Według prezesa ewentualnemu zacieśnieniu polityki pieniężnej sprzyjać mógłby dobry stan gospodarki. Jak powiedział, jego zdaniem gospodarka radzi sobie „całkiem nieźle”, a złoty odrabia straty.
– Być może trzeba by się zastanowić, żeby rozważyć w pewnym momencie – a mówię to wszystko warunkowo – zacieśnienie polityki pieniężnej – powiedział Marek Belka.
Po piątkowych danych o dynamice PKB w 2011 roku inna członkini rady Anna Zielińska-Głębocka stwierdziła, że prawdopodobieństwo obniżek stóp maleje.

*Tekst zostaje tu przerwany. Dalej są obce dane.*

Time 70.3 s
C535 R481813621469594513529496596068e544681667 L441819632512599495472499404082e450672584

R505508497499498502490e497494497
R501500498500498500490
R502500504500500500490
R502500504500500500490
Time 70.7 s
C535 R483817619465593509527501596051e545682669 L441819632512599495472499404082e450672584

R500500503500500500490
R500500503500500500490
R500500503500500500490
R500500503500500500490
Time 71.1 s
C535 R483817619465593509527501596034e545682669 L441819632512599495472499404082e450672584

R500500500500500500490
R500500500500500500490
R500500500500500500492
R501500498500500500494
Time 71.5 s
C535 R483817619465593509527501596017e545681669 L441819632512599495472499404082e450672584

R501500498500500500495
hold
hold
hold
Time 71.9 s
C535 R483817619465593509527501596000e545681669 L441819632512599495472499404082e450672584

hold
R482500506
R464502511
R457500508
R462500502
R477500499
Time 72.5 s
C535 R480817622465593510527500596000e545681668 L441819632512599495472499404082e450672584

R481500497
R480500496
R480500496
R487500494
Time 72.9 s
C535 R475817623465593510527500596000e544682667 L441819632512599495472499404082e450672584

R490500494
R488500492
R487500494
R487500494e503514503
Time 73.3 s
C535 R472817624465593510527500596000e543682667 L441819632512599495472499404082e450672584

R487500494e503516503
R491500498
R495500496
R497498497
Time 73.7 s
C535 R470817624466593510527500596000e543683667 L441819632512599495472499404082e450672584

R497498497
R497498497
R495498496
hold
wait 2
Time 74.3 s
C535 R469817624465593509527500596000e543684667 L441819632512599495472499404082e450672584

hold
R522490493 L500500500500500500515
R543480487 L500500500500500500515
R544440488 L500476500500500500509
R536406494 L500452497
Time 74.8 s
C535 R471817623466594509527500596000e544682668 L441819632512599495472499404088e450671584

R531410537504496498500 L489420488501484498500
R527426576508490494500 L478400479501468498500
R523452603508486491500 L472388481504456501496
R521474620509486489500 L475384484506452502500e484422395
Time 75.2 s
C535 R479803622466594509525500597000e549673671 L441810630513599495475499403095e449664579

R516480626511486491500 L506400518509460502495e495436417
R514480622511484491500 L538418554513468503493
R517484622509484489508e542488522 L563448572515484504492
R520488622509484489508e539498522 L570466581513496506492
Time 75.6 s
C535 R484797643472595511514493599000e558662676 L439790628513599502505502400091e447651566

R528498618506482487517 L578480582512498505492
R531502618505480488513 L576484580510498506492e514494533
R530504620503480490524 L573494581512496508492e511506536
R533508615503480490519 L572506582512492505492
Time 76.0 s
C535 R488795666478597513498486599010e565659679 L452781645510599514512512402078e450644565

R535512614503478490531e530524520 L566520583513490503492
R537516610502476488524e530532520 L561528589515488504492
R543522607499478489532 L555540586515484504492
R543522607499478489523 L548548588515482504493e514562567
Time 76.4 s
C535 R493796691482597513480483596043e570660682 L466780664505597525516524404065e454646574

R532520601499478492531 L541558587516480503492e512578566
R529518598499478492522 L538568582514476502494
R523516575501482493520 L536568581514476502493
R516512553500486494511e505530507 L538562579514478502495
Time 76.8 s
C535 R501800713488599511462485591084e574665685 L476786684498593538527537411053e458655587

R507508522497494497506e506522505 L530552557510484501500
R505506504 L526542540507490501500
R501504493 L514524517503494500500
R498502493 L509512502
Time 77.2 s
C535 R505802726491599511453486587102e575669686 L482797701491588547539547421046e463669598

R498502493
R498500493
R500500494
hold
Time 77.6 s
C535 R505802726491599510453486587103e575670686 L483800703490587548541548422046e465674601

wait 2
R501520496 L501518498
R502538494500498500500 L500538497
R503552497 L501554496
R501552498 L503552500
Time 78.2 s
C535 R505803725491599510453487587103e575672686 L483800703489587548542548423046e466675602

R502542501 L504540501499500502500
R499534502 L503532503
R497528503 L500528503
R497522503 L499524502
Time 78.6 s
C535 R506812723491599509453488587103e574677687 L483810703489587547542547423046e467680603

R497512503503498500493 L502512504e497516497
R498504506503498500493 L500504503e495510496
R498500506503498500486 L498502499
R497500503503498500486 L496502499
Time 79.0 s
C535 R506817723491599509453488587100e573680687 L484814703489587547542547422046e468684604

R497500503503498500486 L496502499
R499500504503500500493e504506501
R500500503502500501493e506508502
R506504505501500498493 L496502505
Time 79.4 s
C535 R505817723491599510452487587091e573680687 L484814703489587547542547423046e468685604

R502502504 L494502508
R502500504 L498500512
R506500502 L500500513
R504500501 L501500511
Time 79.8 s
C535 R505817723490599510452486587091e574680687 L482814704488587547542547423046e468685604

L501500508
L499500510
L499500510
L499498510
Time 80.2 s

Analitycy dostrzegają stopniową zmianę kursu RPP – jednak nie są do końca przekonani, czy ostatnie dane z gospodarki uzasadniałyby podwyżki stóp. To prawda, że inflacja jest wysoka – niemniej jednak spowodowana jest ona tzw. czynnikami podażowymi, jak światowe ceny ropy, czy wzrost akcyzy na paliwa. Dynamika konsumpcji prywatnej na poziomie 3,1 proc. w 2011 roku (w porównaniu do 3,2 proc. rok wcześniej) także wskazuje na to, że presja popytowa w gospodarce nie wzrasta.
Według wyliczeń ekonomistów BRE Banku w IV kwartale ubiegłego roku dynamika konsumpcji mogła spaść poniżej 2 proc. rdr. Ich zdaniem to może oznaczać, że konsumenci coraz dotkliwiej odczuwają skutki wzrostu cen oraz zmniejszenie dochodów do dyspozycji. Od kilku miesięcy dynamika wzrostu płac w firmach nie nadąża za inflacją, co przekłada się na zmniejszenie siły nabywczej gospodarstw domowych.
– Pomimo pozytywnego wydźwięku samej dynamiki PKB jego składowe nie sugerują konieczności szybkiej reakcji ze strony RPP – ocenił BRE Bank w swoim raporcie.